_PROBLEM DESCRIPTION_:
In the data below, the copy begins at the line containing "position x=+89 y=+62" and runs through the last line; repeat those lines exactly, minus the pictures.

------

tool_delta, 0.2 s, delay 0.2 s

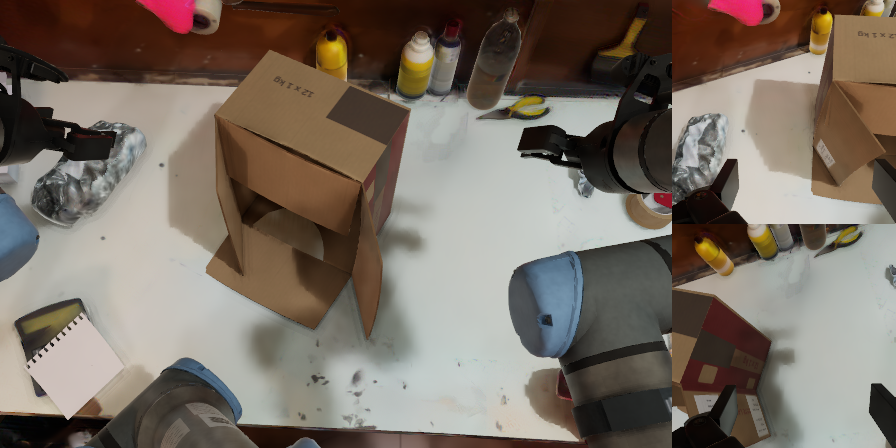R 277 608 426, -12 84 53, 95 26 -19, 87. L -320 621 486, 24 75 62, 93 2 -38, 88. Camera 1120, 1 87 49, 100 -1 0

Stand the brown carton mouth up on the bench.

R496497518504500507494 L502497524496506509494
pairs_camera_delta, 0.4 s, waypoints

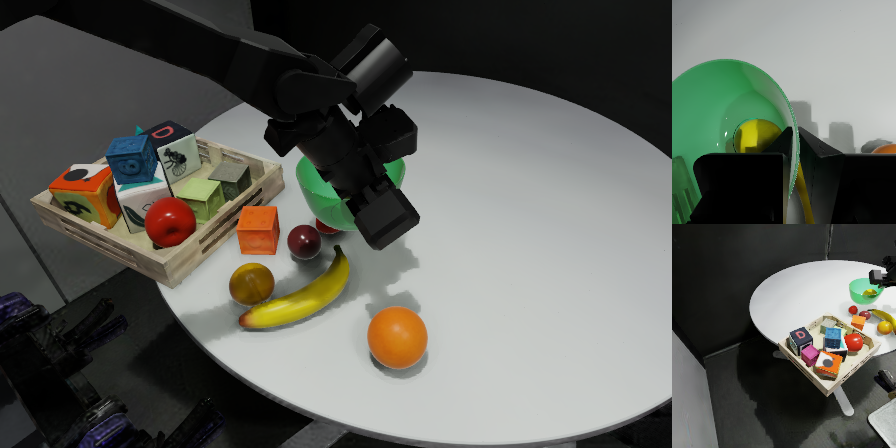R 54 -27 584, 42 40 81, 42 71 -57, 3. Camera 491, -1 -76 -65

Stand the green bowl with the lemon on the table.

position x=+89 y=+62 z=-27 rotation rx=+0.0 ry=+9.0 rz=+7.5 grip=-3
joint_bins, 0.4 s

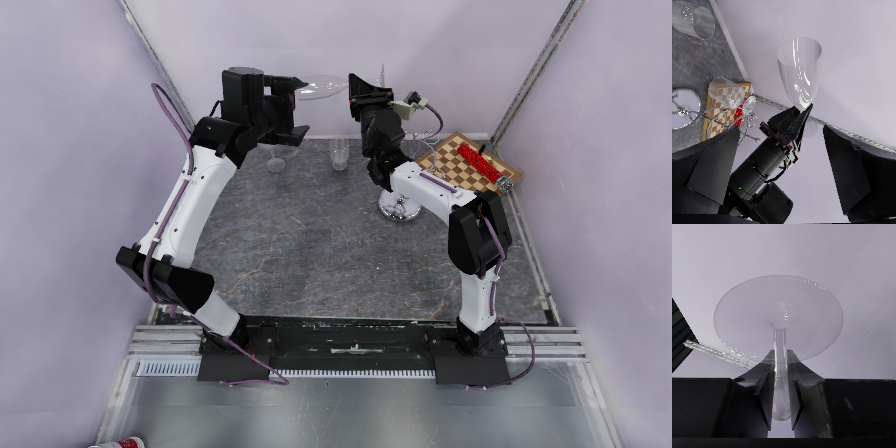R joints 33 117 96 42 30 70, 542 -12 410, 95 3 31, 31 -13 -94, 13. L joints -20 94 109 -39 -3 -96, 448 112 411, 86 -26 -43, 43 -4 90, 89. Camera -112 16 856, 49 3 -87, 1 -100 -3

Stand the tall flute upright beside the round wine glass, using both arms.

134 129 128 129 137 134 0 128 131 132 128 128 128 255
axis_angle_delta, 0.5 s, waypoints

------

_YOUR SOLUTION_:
position x=+89 y=+62 z=-27 rotation rx=+0.0 ry=+9.0 rz=+7.5 grip=-3
joint_bins, 0.4 s

R joints 33 117 96 42 30 70, 542 -12 410, 95 3 31, 31 -13 -94, 13. L joints -20 94 109 -39 -3 -96, 448 112 411, 86 -26 -43, 43 -4 90, 89. Camera -112 16 856, 49 3 -87, 1 -100 -3

Stand the tall flute upright beside the round wine glass, using both arms.

134 129 128 129 137 134 0 128 131 132 128 128 128 255
axis_angle_delta, 0.5 s, waypoints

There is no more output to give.